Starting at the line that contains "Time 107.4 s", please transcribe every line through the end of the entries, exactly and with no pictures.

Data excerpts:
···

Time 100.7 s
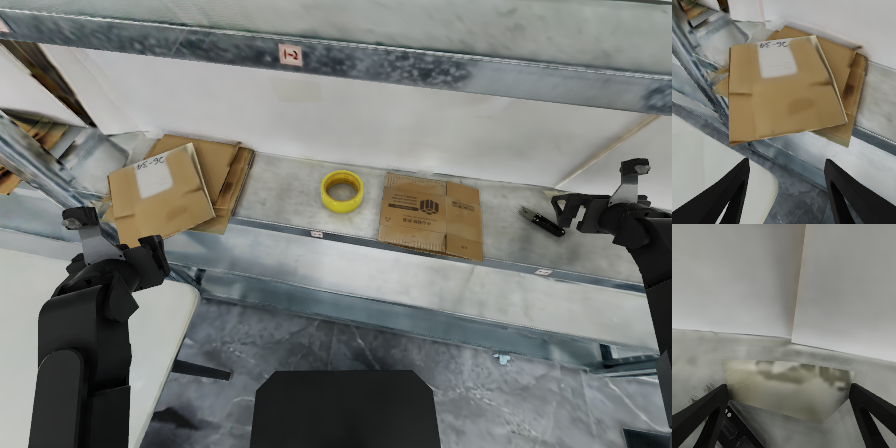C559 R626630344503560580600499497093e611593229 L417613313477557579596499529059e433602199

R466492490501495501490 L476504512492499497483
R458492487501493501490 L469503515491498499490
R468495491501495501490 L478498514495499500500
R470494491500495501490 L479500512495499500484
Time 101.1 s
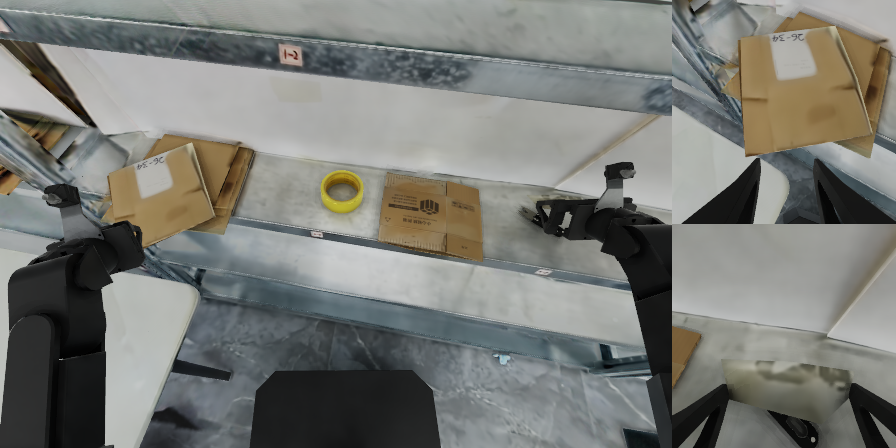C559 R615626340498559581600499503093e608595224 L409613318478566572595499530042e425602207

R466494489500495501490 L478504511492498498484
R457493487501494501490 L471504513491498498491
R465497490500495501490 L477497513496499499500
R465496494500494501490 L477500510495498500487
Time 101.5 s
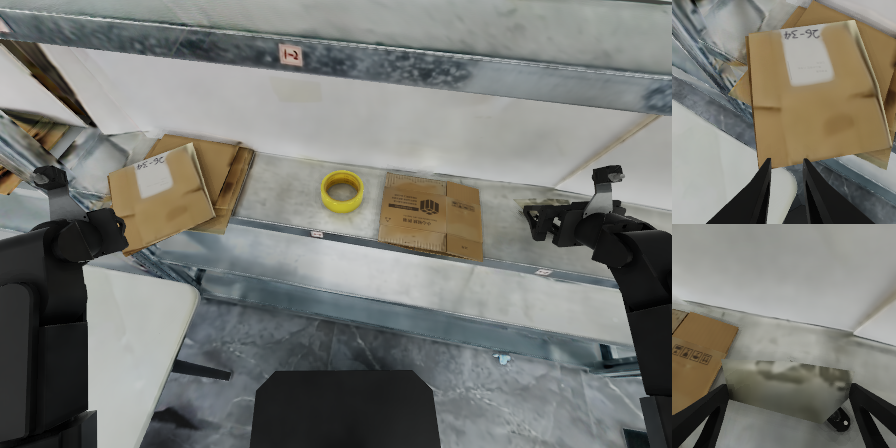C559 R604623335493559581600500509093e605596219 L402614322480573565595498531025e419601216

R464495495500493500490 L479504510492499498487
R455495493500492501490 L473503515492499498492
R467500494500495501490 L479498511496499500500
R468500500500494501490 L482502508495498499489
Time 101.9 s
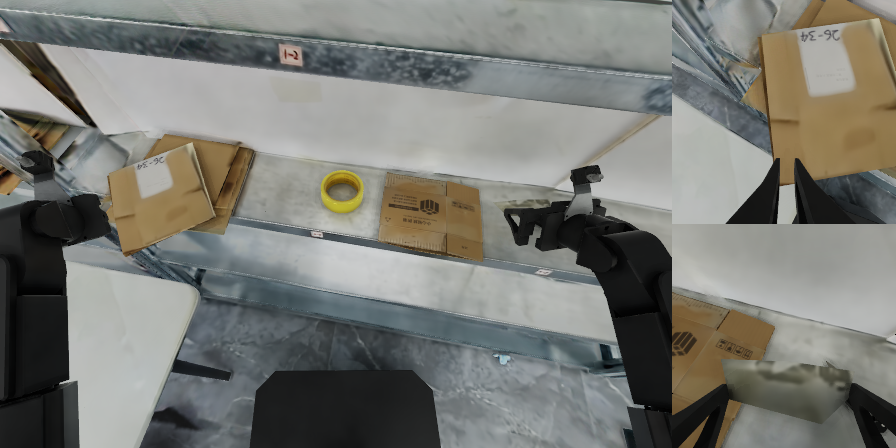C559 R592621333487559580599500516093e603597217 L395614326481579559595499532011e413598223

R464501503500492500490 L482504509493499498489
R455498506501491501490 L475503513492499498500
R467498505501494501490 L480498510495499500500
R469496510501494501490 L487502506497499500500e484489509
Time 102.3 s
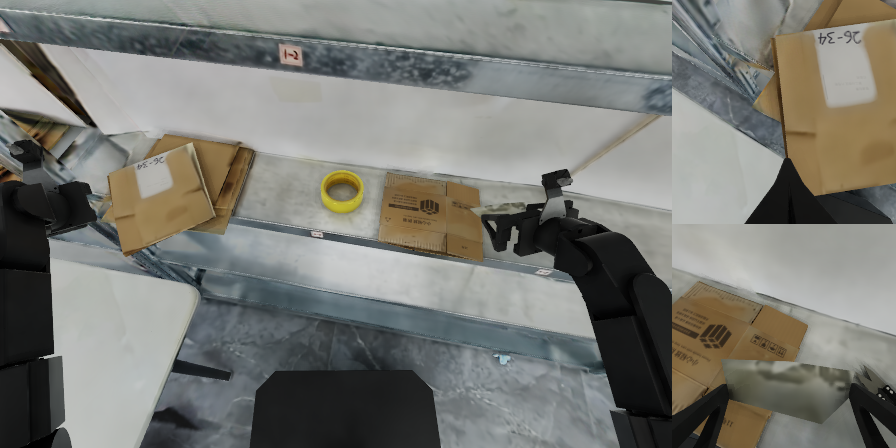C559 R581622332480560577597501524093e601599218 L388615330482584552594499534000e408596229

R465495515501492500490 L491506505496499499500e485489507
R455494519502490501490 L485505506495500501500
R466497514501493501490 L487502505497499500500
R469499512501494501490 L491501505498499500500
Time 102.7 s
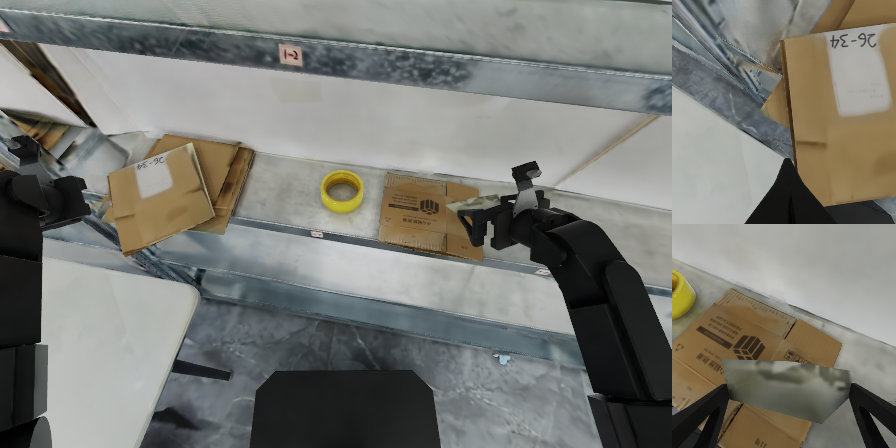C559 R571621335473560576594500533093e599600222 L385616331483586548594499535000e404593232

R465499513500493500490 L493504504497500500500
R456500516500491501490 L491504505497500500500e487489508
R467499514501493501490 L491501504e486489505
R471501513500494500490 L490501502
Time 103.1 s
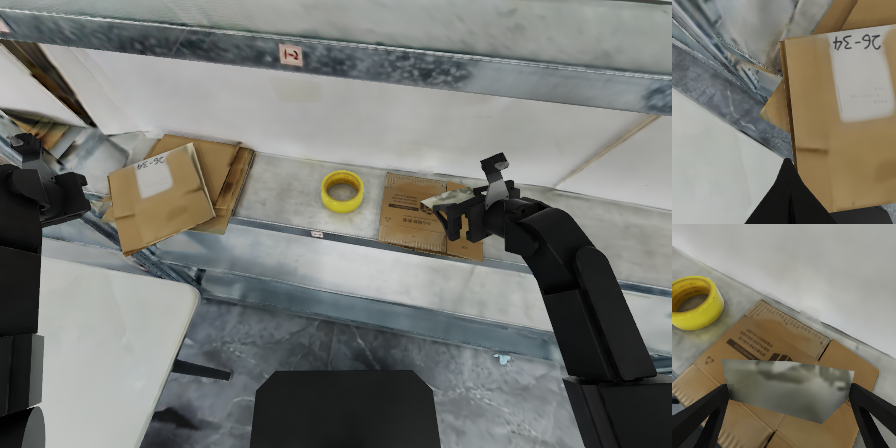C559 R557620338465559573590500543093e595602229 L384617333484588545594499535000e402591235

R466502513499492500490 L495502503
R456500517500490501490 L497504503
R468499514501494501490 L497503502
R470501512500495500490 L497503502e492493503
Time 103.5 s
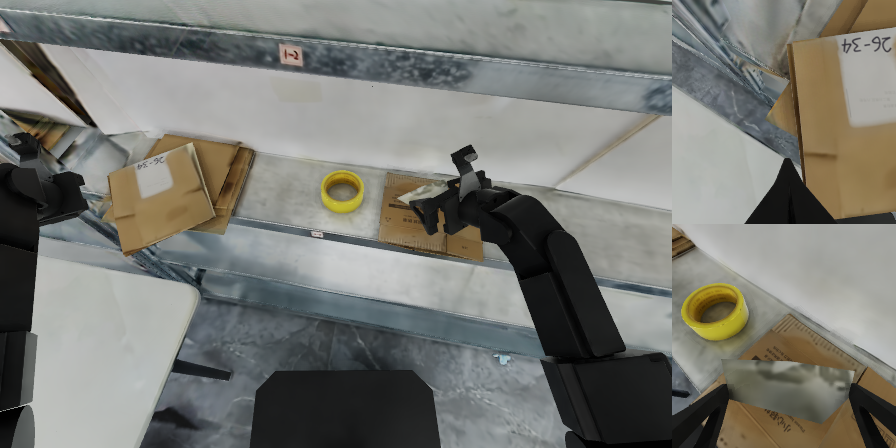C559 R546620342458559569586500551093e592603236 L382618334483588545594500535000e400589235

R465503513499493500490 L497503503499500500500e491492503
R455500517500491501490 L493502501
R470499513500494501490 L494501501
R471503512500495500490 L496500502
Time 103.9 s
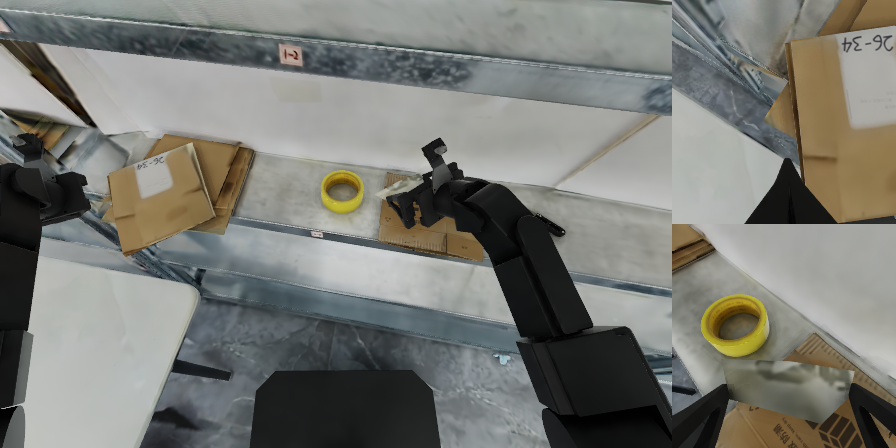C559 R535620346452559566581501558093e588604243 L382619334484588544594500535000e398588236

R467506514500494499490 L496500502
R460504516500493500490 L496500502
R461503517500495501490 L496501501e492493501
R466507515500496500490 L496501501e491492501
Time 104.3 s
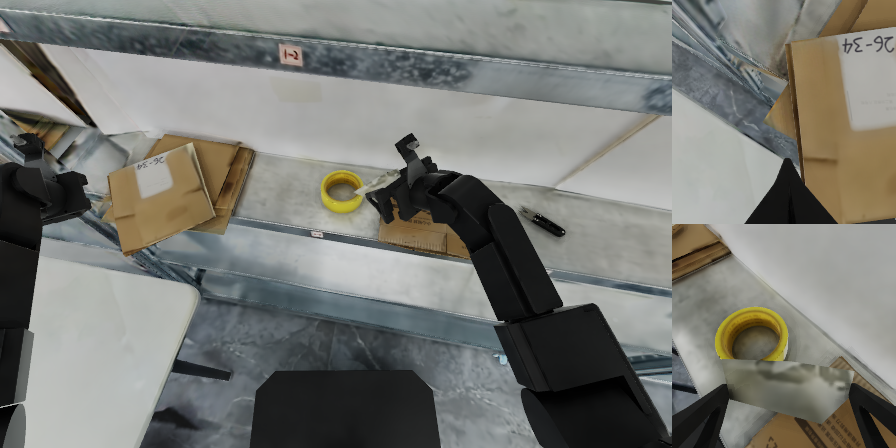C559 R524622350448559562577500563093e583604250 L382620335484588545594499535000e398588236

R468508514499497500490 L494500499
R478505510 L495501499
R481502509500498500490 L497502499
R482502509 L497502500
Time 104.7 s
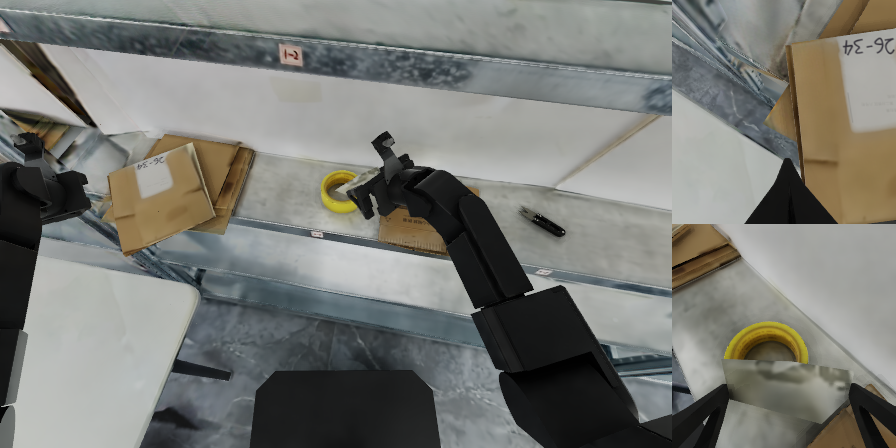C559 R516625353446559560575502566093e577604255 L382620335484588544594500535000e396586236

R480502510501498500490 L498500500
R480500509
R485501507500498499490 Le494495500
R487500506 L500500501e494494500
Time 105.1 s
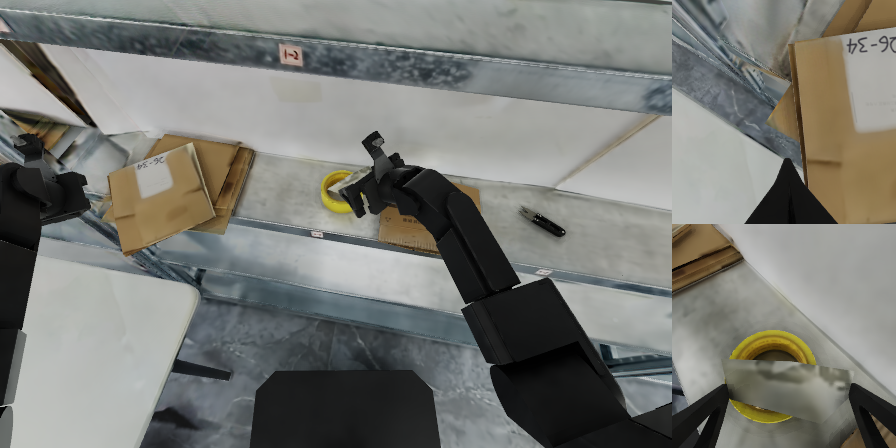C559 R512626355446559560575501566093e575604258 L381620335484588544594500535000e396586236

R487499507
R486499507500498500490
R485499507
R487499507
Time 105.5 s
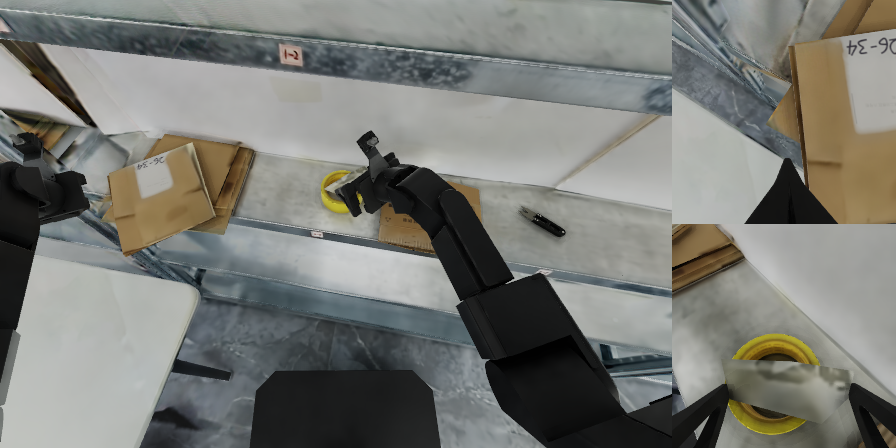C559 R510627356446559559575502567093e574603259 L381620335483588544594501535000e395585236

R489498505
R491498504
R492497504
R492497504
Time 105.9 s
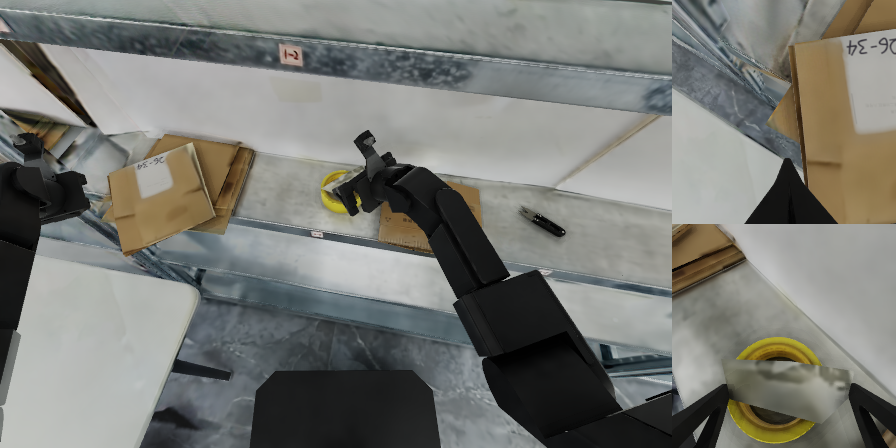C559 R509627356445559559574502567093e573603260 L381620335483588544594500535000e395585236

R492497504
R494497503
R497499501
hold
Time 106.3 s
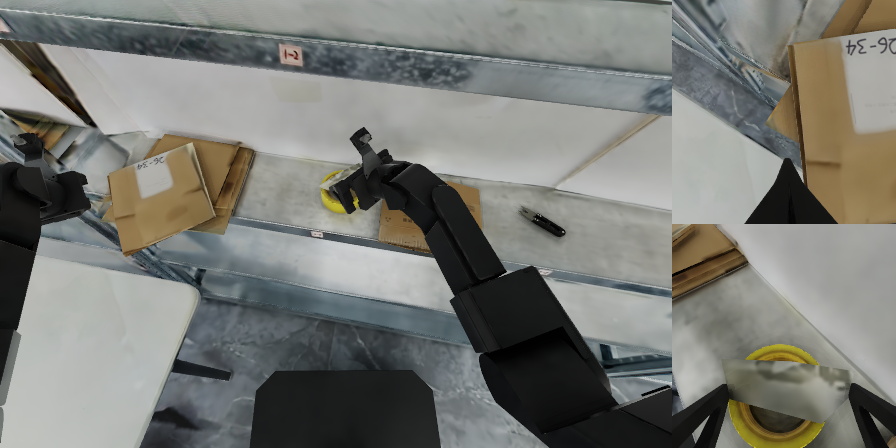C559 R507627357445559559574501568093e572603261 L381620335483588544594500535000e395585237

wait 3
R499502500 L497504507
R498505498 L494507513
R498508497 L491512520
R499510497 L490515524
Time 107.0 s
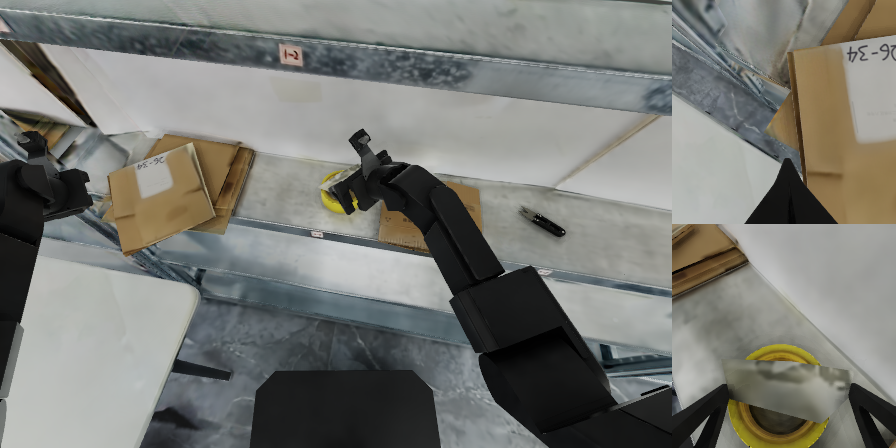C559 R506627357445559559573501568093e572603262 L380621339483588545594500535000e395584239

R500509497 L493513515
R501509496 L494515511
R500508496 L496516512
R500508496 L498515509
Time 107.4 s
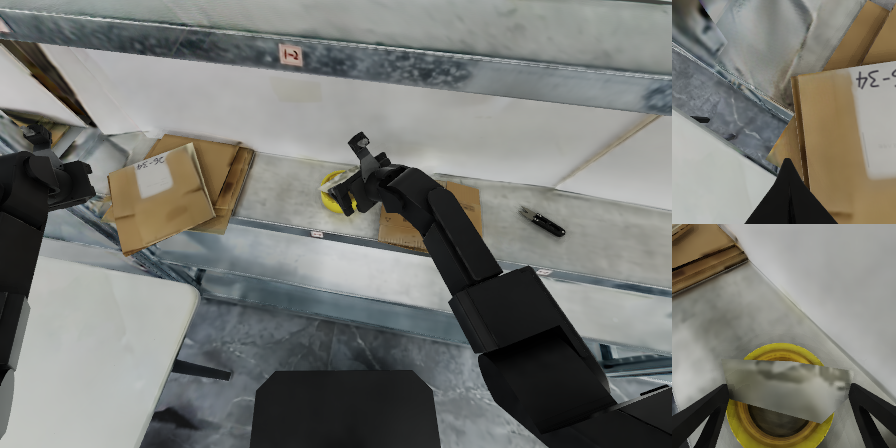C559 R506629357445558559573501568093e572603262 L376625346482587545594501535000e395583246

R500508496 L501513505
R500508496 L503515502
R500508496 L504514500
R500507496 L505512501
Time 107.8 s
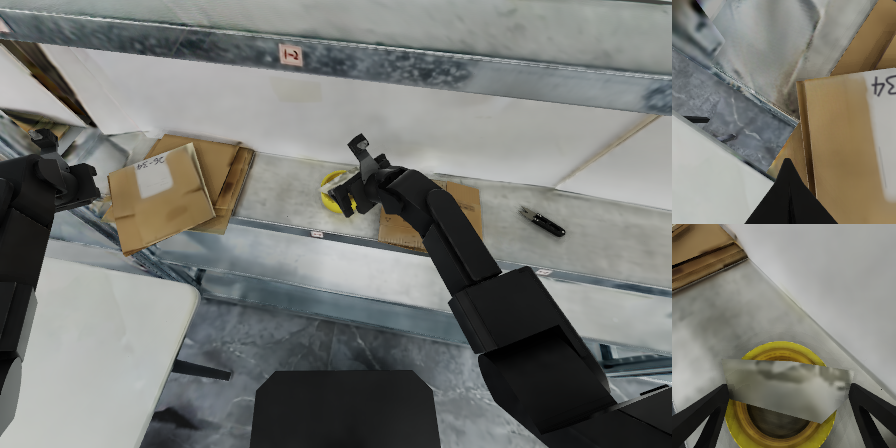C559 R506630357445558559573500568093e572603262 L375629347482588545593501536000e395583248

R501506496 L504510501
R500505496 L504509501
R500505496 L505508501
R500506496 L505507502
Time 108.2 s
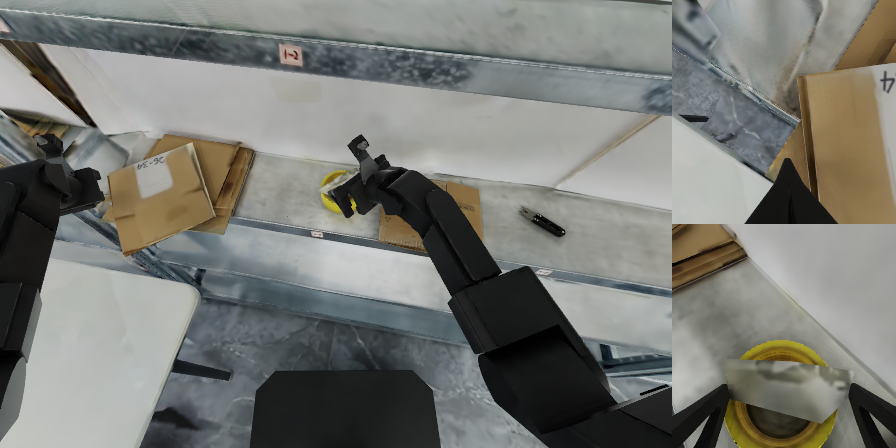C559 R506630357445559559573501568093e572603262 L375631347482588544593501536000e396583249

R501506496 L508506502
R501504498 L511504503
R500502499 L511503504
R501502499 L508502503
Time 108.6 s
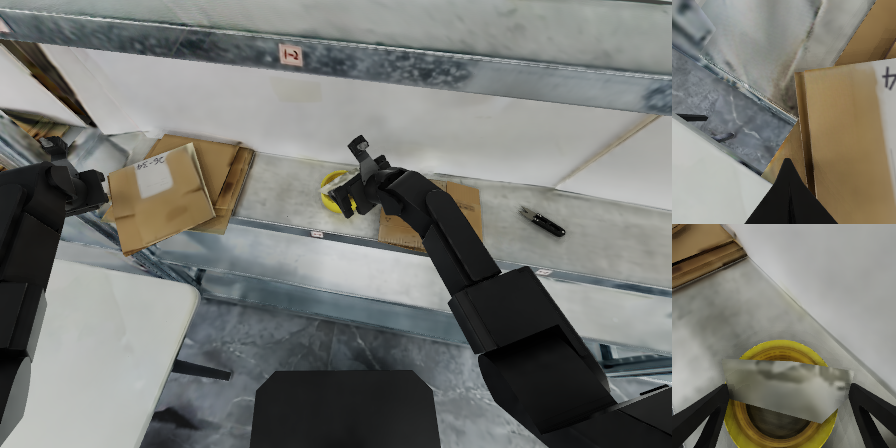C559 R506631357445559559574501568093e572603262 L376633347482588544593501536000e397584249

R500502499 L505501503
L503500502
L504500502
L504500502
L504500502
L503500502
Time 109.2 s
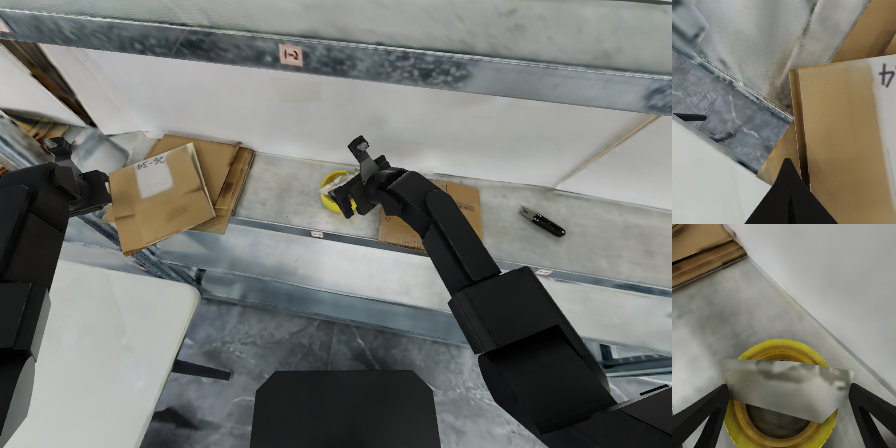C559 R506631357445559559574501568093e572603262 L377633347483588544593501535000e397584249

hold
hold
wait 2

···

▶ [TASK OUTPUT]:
Time 107.4 s
C559 R506629357445558559573501568093e572603262 L376625346482587545594501535000e395583246

R500508496 L501513505
R500508496 L503515502
R500508496 L504514500
R500507496 L505512501
Time 107.8 s
C559 R506630357445558559573500568093e572603262 L375629347482588545593501536000e395583248

R501506496 L504510501
R500505496 L504509501
R500505496 L505508501
R500506496 L505507502
Time 108.2 s
C559 R506630357445559559573501568093e572603262 L375631347482588544593501536000e396583249

R501506496 L508506502
R501504498 L511504503
R500502499 L511503504
R501502499 L508502503
Time 108.6 s
C559 R506631357445559559574501568093e572603262 L376633347482588544593501536000e397584249

R500502499 L505501503
L503500502
L504500502
L504500502
L504500502
L503500502
Time 109.2 s
C559 R506631357445559559574501568093e572603262 L377633347483588544593501535000e397584249

hold
hold
wait 2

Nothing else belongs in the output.